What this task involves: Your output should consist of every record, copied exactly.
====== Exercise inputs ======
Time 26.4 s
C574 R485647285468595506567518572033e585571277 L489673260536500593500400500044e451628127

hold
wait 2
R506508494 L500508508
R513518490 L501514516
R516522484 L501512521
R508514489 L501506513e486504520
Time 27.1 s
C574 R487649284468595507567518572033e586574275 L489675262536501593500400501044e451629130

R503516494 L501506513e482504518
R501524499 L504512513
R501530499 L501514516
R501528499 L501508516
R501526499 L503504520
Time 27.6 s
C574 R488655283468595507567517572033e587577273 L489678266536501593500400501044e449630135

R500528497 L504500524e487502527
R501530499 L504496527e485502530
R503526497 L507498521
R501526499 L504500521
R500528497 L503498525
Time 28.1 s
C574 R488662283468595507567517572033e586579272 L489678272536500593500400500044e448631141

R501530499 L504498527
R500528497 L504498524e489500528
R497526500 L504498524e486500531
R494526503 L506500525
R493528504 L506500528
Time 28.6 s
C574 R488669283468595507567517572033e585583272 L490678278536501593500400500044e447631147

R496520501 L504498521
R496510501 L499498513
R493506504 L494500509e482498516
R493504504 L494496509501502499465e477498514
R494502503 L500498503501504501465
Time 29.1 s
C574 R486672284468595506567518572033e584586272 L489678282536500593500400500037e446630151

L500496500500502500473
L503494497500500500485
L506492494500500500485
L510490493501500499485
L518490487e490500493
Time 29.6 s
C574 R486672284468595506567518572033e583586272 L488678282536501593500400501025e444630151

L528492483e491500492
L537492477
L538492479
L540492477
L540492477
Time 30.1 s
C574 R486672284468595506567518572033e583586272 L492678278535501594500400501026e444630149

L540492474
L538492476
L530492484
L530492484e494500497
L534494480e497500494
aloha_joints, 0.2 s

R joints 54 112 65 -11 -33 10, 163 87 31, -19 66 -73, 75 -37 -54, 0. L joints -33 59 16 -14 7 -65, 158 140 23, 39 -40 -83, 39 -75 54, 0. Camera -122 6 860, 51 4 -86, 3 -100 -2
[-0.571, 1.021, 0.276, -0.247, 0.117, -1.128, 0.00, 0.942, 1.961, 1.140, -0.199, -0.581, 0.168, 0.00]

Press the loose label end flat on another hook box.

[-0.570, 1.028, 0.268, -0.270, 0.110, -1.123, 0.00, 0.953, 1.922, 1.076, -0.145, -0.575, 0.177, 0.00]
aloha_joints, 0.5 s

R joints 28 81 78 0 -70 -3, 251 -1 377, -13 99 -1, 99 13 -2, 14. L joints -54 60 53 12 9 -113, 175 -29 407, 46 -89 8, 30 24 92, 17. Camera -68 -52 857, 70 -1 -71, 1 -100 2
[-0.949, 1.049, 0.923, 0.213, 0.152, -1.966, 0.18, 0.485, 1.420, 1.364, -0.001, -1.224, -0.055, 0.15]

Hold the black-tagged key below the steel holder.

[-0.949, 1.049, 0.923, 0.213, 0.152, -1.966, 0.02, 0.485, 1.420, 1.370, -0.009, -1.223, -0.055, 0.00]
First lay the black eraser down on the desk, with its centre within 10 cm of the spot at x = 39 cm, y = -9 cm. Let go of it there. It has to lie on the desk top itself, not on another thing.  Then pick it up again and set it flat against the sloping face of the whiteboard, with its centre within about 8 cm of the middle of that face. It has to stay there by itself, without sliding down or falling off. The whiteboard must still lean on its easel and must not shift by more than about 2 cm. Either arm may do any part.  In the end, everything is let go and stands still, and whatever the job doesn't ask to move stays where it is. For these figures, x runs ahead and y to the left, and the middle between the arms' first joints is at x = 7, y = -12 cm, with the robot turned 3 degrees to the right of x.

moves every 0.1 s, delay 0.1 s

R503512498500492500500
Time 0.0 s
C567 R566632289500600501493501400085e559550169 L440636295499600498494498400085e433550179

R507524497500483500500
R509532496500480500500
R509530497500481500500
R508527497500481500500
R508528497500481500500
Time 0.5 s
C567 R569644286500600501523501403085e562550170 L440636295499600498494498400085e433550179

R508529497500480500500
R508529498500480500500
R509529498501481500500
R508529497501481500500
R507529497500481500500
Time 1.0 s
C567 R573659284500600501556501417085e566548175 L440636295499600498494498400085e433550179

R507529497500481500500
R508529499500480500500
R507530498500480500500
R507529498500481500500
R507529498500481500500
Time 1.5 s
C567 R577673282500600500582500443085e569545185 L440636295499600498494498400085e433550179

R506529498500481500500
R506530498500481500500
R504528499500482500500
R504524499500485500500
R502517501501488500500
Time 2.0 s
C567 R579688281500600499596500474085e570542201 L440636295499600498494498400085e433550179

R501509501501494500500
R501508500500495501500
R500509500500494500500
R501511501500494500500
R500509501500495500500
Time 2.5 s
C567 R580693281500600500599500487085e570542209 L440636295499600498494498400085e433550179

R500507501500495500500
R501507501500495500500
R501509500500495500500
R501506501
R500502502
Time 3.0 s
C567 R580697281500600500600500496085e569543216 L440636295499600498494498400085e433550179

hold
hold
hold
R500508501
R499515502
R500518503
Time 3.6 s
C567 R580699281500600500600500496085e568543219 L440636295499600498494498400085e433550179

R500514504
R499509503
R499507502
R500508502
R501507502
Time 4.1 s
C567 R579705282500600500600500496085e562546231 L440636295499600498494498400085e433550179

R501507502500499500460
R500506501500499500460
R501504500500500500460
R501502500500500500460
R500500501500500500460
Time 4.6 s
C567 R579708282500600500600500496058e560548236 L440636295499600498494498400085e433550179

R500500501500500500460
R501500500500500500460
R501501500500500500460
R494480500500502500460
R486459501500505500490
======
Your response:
Time 26.4 s
C574 R485647285468595506567518572033e585571277 L489673260536500593500400500044e451628127

hold
wait 2
R506508494 L500508508
R513518490 L501514516
R516522484 L501512521
R508514489 L501506513e486504520
Time 27.1 s
C574 R487649284468595507567518572033e586574275 L489675262536501593500400501044e451629130

R503516494 L501506513e482504518
R501524499 L504512513
R501530499 L501514516
R501528499 L501508516
R501526499 L503504520
Time 27.6 s
C574 R488655283468595507567517572033e587577273 L489678266536501593500400501044e449630135

R500528497 L504500524e487502527
R501530499 L504496527e485502530
R503526497 L507498521
R501526499 L504500521
R500528497 L503498525
Time 28.1 s
C574 R488662283468595507567517572033e586579272 L489678272536500593500400500044e448631141

R501530499 L504498527
R500528497 L504498524e489500528
R497526500 L504498524e486500531
R494526503 L506500525
R493528504 L506500528
Time 28.6 s
C574 R488669283468595507567517572033e585583272 L490678278536501593500400500044e447631147

R496520501 L504498521
R496510501 L499498513
R493506504 L494500509e482498516
R493504504 L494496509501502499465e477498514
R494502503 L500498503501504501465
Time 29.1 s
C574 R486672284468595506567518572033e584586272 L489678282536500593500400500037e446630151

L500496500500502500473
L503494497500500500485
L506492494500500500485
L510490493501500499485
L518490487e490500493
Time 29.6 s
C574 R486672284468595506567518572033e583586272 L488678282536501593500400501025e444630151

L528492483e491500492
L537492477
L538492479
L540492477
L540492477
Time 30.1 s
C574 R486672284468595506567518572033e583586272 L492678278535501594500400501026e444630149

L540492474
L538492476
L530492484
L530492484e494500497
L534494480e497500494
aloha_joints, 0.2 s

R joints 54 112 65 -11 -33 10, 163 87 31, -19 66 -73, 75 -37 -54, 0. L joints -33 59 16 -14 7 -65, 158 140 23, 39 -40 -83, 39 -75 54, 0. Camera -122 6 860, 51 4 -86, 3 -100 -2
[-0.571, 1.021, 0.276, -0.247, 0.117, -1.128, 0.00, 0.942, 1.961, 1.140, -0.199, -0.581, 0.168, 0.00]

Press the loose label end flat on another hook box.

[-0.570, 1.028, 0.268, -0.270, 0.110, -1.123, 0.00, 0.953, 1.922, 1.076, -0.145, -0.575, 0.177, 0.00]
aloha_joints, 0.5 s

R joints 28 81 78 0 -70 -3, 251 -1 377, -13 99 -1, 99 13 -2, 14. L joints -54 60 53 12 9 -113, 175 -29 407, 46 -89 8, 30 24 92, 17. Camera -68 -52 857, 70 -1 -71, 1 -100 2
[-0.949, 1.049, 0.923, 0.213, 0.152, -1.966, 0.18, 0.485, 1.420, 1.364, -0.001, -1.224, -0.055, 0.15]

Hold the black-tagged key below the steel holder.

[-0.949, 1.049, 0.923, 0.213, 0.152, -1.966, 0.02, 0.485, 1.420, 1.370, -0.009, -1.223, -0.055, 0.00]
First lay the black eraser down on the desk, with its centre within 10 cm of the spot at x = 39 cm, y = -9 cm. Let go of it there. It has to lie on the desk top itself, not on another thing.  Then pick it up again and set it flat against the sloping face of the whiteboard, with its centre within about 8 cm of the middle of that face. It has to stay there by itself, without sliding down or falling off. The whiteboard must still lean on its easel and must not shift by more than about 2 cm. Either arm may do any part.  In the end, everything is let go and stands still, and whatever the job doesn't ask to move stays where it is. For these figures, x runs ahead and y to the left, and the middle between the arms' first joints is at x = 7, y = -12 cm, with the robot turned 3 degrees to the right of x.

moves every 0.1 s, delay 0.1 s

R503512498500492500500
Time 0.0 s
C567 R566632289500600501493501400085e559550169 L440636295499600498494498400085e433550179

R507524497500483500500
R509532496500480500500
R509530497500481500500
R508527497500481500500
R508528497500481500500
Time 0.5 s
C567 R569644286500600501523501403085e562550170 L440636295499600498494498400085e433550179

R508529497500480500500
R508529498500480500500
R509529498501481500500
R508529497501481500500
R507529497500481500500
Time 1.0 s
C567 R573659284500600501556501417085e566548175 L440636295499600498494498400085e433550179

R507529497500481500500
R508529499500480500500
R507530498500480500500
R507529498500481500500
R507529498500481500500
Time 1.5 s
C567 R577673282500600500582500443085e569545185 L440636295499600498494498400085e433550179

R506529498500481500500
R506530498500481500500
R504528499500482500500
R504524499500485500500
R502517501501488500500
Time 2.0 s
C567 R579688281500600499596500474085e570542201 L440636295499600498494498400085e433550179

R501509501501494500500
R501508500500495501500
R500509500500494500500
R501511501500494500500
R500509501500495500500
Time 2.5 s
C567 R580693281500600500599500487085e570542209 L440636295499600498494498400085e433550179

R500507501500495500500
R501507501500495500500
R501509500500495500500
R501506501
R500502502
Time 3.0 s
C567 R580697281500600500600500496085e569543216 L440636295499600498494498400085e433550179

hold
hold
hold
R500508501
R499515502
R500518503
Time 3.6 s
C567 R580699281500600500600500496085e568543219 L440636295499600498494498400085e433550179

R500514504
R499509503
R499507502
R500508502
R501507502
Time 4.1 s
C567 R579705282500600500600500496085e562546231 L440636295499600498494498400085e433550179

R501507502500499500460
R500506501500499500460
R501504500500500500460
R501502500500500500460
R500500501500500500460
Time 4.6 s
C567 R579708282500600500600500496058e560548236 L440636295499600498494498400085e433550179

R500500501500500500460
R501500500500500500460
R501501500500500500460
R494480500500502500460
R486459501500505500490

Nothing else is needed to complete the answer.